Despite the general adoption of this infinities-mean-you-must-try-harder dictum in relation to physical theories, one area of science has been willing to take predictions of actual infinities more seriously. Cosmologists see a lot of infinities. Many are of the "potential" variety - the universe might be infinite in size, face an infinite future or contain an infinite number of stars. While they pose no local threat to the fabric of reality, we have to face up to Nietzsche's infinite replication paradox: if the universe is infinite and exhaustively random, then any event that has a finite probability of occurring here and now (such as you reading this article) must be occurring infinitely often elsewhere at this very moment. Moreover, for every history we have pursued here, all possible alternatives are acted out, wrong choices made simultaneously with right choices. This is a grave challenge to ethics and to the theology of almost every religion. Some find it so alarming that they regard it as a powerful argument for a finite universe. However, the finiteness of the speed of light insulates us from contact with our doubles.
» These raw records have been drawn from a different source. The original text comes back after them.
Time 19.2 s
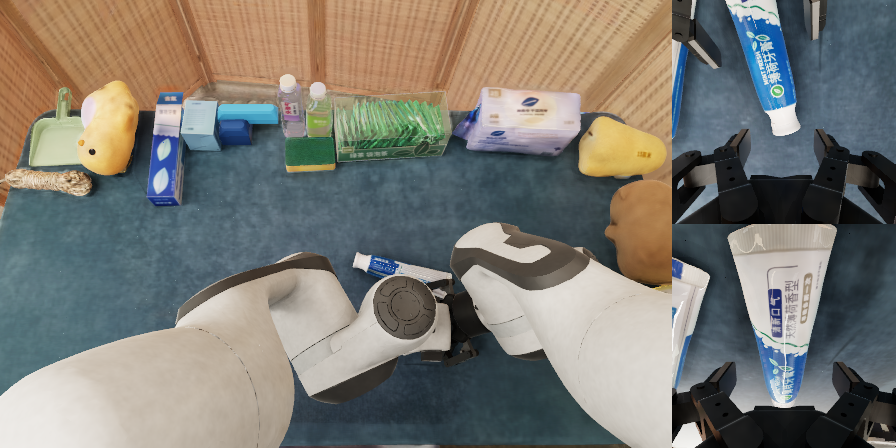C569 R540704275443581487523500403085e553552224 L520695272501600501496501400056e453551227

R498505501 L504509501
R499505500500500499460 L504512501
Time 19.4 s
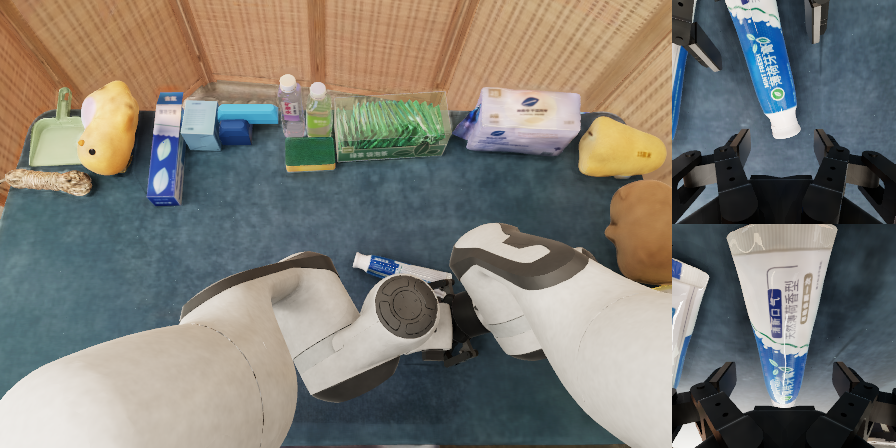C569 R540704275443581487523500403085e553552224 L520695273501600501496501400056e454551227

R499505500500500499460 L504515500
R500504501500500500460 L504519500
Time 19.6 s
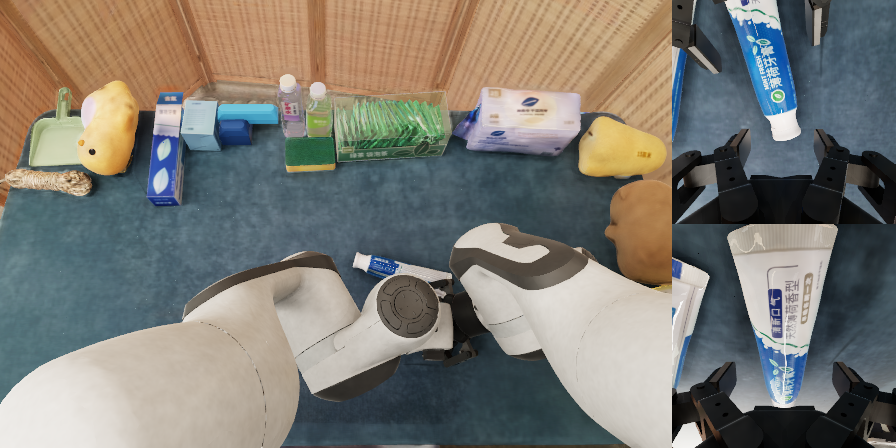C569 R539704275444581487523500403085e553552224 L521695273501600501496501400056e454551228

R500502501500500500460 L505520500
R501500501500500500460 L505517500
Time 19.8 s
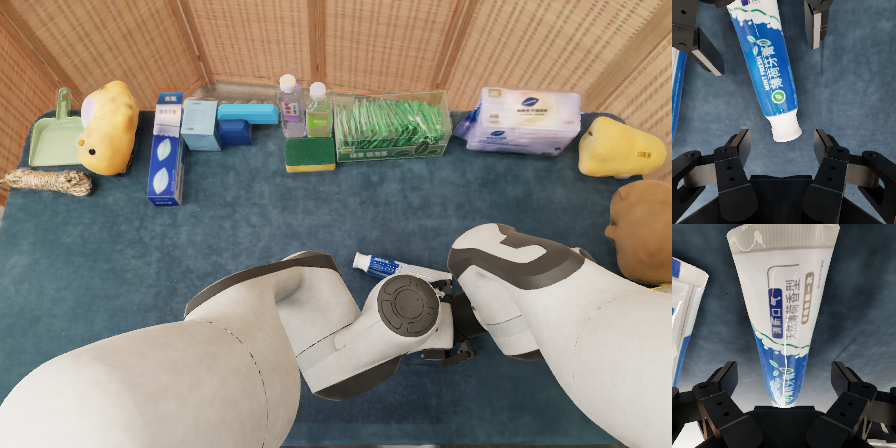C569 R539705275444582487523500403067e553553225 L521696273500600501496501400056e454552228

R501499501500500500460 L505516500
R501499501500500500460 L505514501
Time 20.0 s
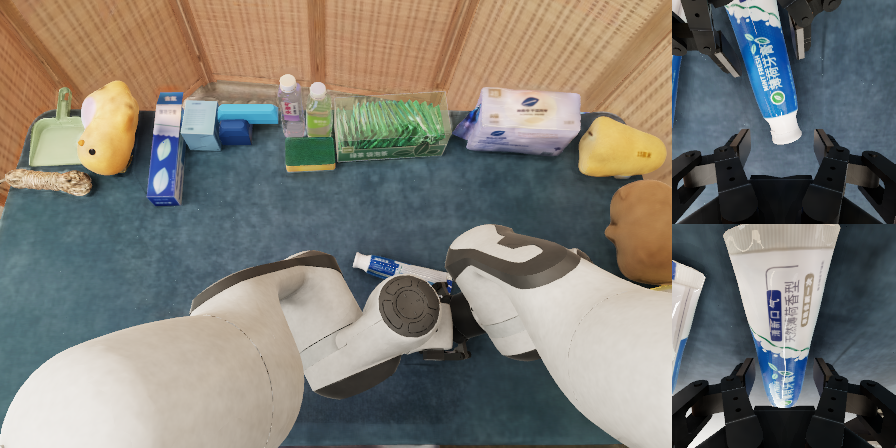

For all practical purposes we can only see and receive signals from a finite part of the universe.

The challenge to cosmologists does not end there, though. They also have to worry about "actual" infinities. For decades cosmologists have been happy to live with the notion that the universe of space and time began expanding from an initial big bang "singularity", where temperature, density and just about everything else, were infinite at some finite time in the past. Furthermore, when large stars exhaust their nuclear fuel and implode as a result of their own gravity, they appear doomed to reach a state of infinite density in finite time. But this is all neatly kept out of reach. Black holes are believed to be always shrouded by an "event horizon" - a surface of no-return through which things can fall in but not pass out - so that we can neither see the possible infinite density within nor feel its effects.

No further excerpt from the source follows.